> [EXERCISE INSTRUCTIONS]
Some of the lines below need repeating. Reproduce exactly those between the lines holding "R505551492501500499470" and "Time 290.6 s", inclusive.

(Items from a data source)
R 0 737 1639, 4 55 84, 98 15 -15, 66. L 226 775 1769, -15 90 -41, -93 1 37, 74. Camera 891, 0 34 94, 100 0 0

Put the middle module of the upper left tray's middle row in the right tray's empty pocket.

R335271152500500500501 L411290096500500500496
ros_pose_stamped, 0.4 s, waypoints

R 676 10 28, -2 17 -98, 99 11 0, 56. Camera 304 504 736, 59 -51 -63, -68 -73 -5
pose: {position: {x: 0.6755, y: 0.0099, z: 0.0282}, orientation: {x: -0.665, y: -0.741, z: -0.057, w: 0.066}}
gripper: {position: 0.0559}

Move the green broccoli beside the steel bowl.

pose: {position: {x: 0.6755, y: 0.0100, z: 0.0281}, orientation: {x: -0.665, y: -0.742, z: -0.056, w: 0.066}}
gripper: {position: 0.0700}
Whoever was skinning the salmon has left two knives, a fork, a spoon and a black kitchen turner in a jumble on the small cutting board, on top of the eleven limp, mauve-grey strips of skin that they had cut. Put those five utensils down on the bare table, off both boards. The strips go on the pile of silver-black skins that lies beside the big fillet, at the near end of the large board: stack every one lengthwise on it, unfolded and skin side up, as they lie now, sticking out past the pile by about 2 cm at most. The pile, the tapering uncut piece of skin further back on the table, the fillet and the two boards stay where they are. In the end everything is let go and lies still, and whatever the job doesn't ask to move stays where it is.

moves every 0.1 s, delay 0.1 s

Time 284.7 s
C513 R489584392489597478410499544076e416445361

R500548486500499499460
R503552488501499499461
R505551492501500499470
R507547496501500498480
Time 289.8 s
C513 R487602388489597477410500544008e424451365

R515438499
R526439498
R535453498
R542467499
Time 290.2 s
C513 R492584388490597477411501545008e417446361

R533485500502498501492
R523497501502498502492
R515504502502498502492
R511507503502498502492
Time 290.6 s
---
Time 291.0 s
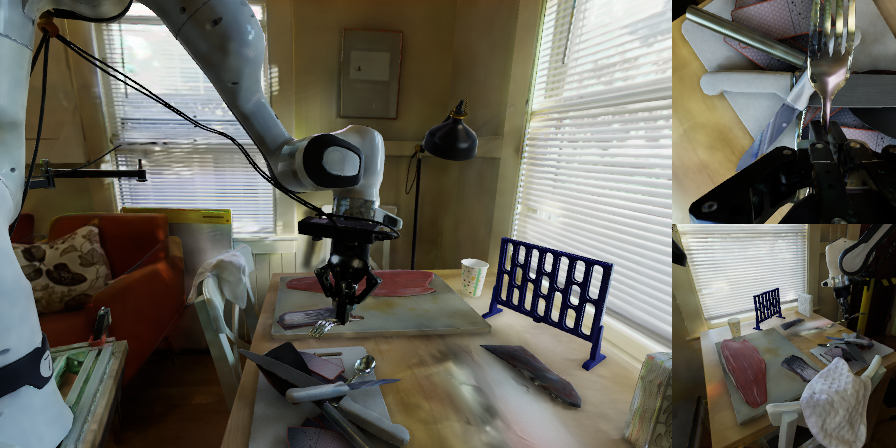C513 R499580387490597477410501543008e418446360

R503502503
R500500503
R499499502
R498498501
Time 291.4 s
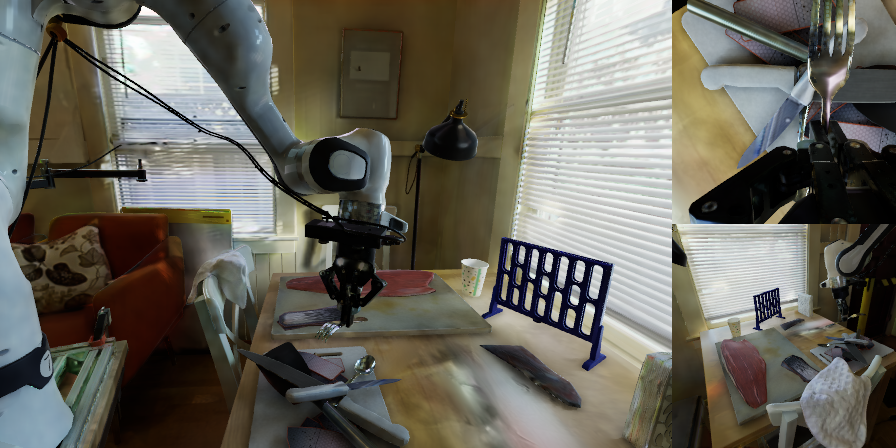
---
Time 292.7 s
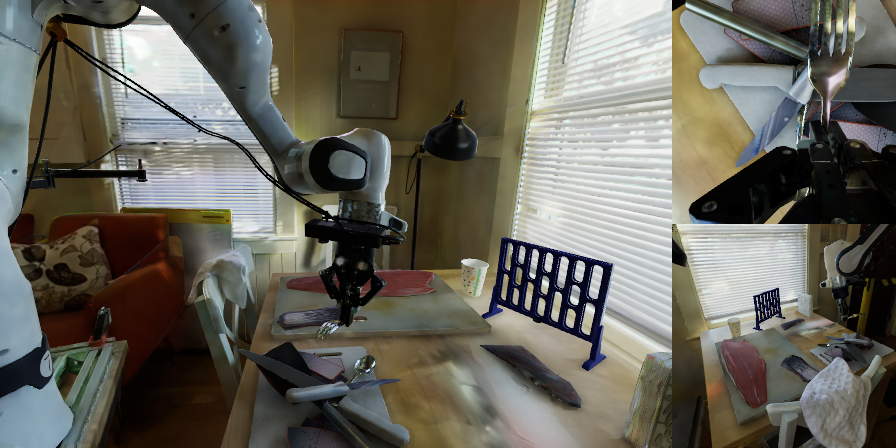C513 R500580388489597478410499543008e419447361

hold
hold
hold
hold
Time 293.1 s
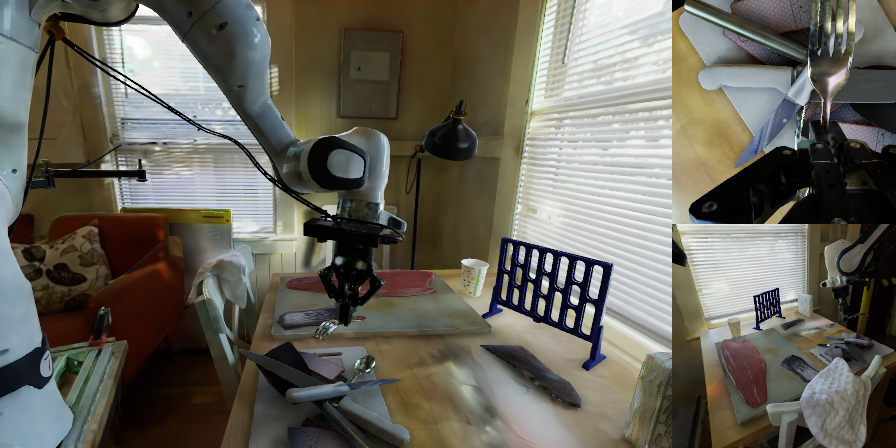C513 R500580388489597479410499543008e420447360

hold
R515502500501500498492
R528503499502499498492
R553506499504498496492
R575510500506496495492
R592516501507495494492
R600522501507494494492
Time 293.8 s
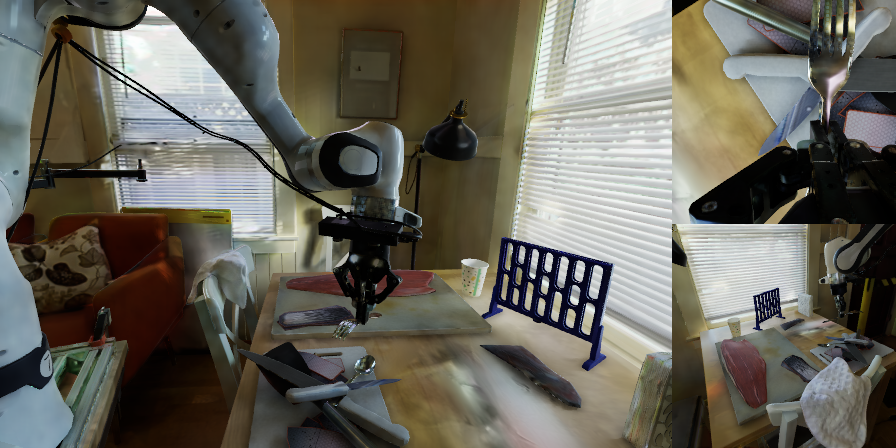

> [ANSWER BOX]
R505551492501500499470
R507547496501500498480
Time 289.8 s
C513 R487602388489597477410500544008e424451365

R515438499
R526439498
R535453498
R542467499
Time 290.2 s
C513 R492584388490597477411501545008e417446361

R533485500502498501492
R523497501502498502492
R515504502502498502492
R511507503502498502492
Time 290.6 s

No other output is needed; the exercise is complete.